BitNet: 1-bit Pre-training for Large Language Models

Authors: Hongyu Wang, Shuming Ma, Lingxiao Ma, Lei Wang, Wenhui Wang, Li Dong, Shaohan Huang, Huaijie Wang, Jilong Xue, Ruiping Wang, Yi Wu, Furu Wei

JMLR 2025 | Venue PDF | Archive PDF | Plain Text | LLM Run Details

Reproducibility Variable Result LLM Response
Research Type Experimental Experimental results show that Bit Net b1 achieves competitive performance, compared to state-of-the-art 8-bit quantization methods and FP16 Transformer baselines. We evaluate Bit Net b1 and Bit Net b1.58 on a range of language modeling benchmarks.
Researcher Affiliation Collaboration Hongyu Wang and Ruiping Wang are with the Key Laboratory of AI Safety of Chinese Academy of Sciences (CAS), Institute of Computing Technology, CAS and University of Chinese Academy of Sciences, Beijing. Shuming Ma, Lingxiao Ma, Wenhui Wang, Li Dong, Shaohan Huang, Jilong Xue and Furu Wei are with Microsoft Research. Lei Wang is with University of Chinese Academy of Sciences. Huaijie Wang and Yi Wu are with the Institute for Interdisciplinary Information Sciences, Tsinghua University, Beijing.
Pseudocode Yes Furthermore, we also present the pseudocodes of Bit Net b1.58 and Bit Net b1 in the Appendix D and E, respectively. (Appendices D and E contain Python code snippets implementing Bit Linear).

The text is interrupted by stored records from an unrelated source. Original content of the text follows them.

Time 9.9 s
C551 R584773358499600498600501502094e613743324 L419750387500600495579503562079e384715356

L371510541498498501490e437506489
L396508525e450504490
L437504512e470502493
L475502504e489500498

Open Source Code No The paper refers to external tools like 'Faster Transformer' and 'lm-evaluation-harness' but does not provide an explicit statement about open-sourcing the code for the methodology described in this paper, nor does it provide a direct link to a code repository. Appendices D and E contain PyTorch implementation snippets for illustration, but these do not constitute concrete access to the full source code for the methodology.
Open Datasets Yes The models are trained on an English-language corpus, which consists of the Pile dataset, Common Crawl snapshots, Real News, and CC-Stories datasets. We pre-trained the models on the Red Pajama dataset (Computer, 2023) for 100 billion tokens. We test both the 0-shot and 4-shot results on four downstream tasks, including Hellaswag (Zellers et al., 2019), Winogrande (Sakaguchi et al., 2020), Winograd (Levesque et al., 2012), and Storycloze (Mostafazadeh et al., 2016).

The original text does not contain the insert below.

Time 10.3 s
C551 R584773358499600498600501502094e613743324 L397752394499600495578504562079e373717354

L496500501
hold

Dataset Splits No The paper mentions various datasets used for training and evaluation (e.g., The Pile dataset, Red Pajama, Hellaswag, Winogrande), but it does not explicitly provide specific training/test/validation dataset splits (e.g., percentages, sample counts, or explicit references to how the data was partitioned) needed to reproduce the experiments. While 'validation perplexity' is mentioned, specific split details are absent.
Hardware Specification Yes We compare the throughput of Bit Net b1.58 and LLa MA LLM with 70B parameters on two 80GB A100 cards, using pipeline parallelism (Huang et al., 2019) so that LLa MA LLM 70B could be run on the devices.

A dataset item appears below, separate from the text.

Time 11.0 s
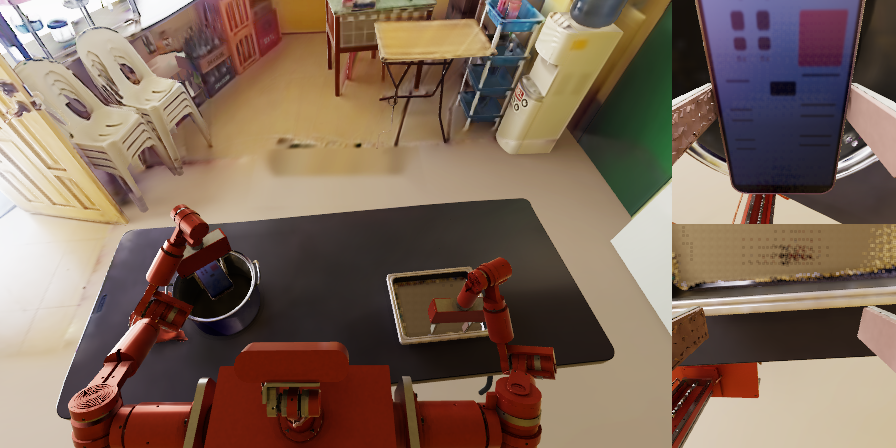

Software Dependencies No The paper mentions using 'nn.Linear in Py Torch' and refers to 'Faster Transformer' and 'lm-evaluation-harness' codebases, but it does not specify version numbers for PyTorch or any other software dependencies needed to replicate the experiment.
Experiment Setup Yes Table 10 presents the configuration and hyper-parameters for Bit Net b1 in the scaling experiments in each model size. The dropout and gradient clipping are disabled during pre-training. For 13B and 30B model, we set weight decay to 0.05 for training stability. ... We report the configurations and hyper-parameters for Bit Net b1.58 in Table 12 and Table 13, respectively. For all experiments, the sequence length is set as 2,048 tokens. The batch size is 512, resulting in up to 1M tokens. The Adam β is set as (0.9, 0.95).